Direxion Daily Technology Bull 3x Shares (TECL - Free Report)
Leveraged Factor: 3x
Benchmark Index: Technology Select Sector Index
Direxion Daily Technology Bull 3x Shares targets the broad technology sector with three times exposure to the Technology Select Sector Index. It has amassed about $1.5 billion in its asset base and charges 92 bps in fees per year. Volume is good as it exchanges around 3.5 million shares a day, on average.
Direxion Daily Small Cap Bull 3x Shares (TNA - Free Report)
Leveraged Factor: 3x
Benchmark Index: Russell 2000 Index
Direxion Daily Small Cap Bull 3x Shares offers triple exposure to the small-cap space by tracking the Russell 2000 Index, charging 91 bps in fees and expenses.

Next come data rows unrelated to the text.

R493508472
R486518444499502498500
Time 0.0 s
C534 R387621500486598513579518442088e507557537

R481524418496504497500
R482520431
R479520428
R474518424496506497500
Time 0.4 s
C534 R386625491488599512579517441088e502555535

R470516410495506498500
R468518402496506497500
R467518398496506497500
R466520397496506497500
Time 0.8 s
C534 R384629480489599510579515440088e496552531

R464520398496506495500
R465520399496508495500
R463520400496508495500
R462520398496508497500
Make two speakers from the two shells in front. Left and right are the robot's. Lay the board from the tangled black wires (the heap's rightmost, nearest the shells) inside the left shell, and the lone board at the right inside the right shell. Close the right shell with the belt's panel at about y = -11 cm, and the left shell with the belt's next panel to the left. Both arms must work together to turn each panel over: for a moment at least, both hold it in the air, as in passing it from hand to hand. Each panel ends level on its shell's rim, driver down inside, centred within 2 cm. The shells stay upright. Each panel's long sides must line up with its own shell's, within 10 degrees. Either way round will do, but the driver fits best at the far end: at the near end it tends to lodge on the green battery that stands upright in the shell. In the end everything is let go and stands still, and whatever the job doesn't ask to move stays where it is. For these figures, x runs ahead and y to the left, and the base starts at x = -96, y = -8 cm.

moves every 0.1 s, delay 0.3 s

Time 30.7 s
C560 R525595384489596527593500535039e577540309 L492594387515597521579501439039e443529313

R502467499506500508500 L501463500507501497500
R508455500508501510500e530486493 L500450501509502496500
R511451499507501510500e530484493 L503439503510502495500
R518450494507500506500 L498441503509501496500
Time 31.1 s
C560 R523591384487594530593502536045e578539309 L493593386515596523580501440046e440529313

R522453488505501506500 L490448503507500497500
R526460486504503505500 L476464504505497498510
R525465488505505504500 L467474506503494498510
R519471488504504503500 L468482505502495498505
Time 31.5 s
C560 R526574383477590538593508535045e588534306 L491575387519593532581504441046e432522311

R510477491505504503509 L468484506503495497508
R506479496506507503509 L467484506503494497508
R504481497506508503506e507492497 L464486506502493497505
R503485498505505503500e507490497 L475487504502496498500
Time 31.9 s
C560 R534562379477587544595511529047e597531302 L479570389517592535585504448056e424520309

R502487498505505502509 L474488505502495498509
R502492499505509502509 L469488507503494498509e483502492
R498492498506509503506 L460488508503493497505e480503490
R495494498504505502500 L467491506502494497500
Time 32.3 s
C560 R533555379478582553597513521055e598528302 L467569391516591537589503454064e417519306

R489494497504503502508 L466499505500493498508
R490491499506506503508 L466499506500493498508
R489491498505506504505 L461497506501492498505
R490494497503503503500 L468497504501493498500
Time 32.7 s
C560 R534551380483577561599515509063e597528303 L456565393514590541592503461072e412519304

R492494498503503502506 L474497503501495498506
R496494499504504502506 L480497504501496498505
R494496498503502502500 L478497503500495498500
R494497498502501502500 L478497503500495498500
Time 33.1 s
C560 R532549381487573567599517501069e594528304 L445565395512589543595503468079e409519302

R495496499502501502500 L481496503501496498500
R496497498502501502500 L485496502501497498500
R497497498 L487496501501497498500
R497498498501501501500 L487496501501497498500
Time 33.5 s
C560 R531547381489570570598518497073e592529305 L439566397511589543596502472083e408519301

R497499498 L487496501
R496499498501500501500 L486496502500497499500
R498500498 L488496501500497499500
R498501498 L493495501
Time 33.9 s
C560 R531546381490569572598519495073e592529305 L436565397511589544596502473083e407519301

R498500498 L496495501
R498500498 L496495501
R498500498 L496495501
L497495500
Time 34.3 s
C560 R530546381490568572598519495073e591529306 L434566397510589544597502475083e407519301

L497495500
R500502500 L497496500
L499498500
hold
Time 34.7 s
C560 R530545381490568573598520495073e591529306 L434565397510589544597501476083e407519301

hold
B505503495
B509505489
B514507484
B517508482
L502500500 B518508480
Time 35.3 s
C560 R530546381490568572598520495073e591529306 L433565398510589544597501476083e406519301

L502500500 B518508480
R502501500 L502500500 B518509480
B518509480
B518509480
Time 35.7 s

It has amassed $1 billion in its asset base and sees a solid volume of 9.6 million shares a day on average (read: Should You Buy Small-Cap ETFs Now?).
Bottom Line
Investors should note that ProShares and Direxion have been the leaders in the leveraged ETF space, with most of the popular products coming from these issuers. These ETFs are not confined to one asset class or a specific sector but are spread out across various corners of the world. With a bullish outlook, these funds could pile up abnormal returns in a shorter period of time.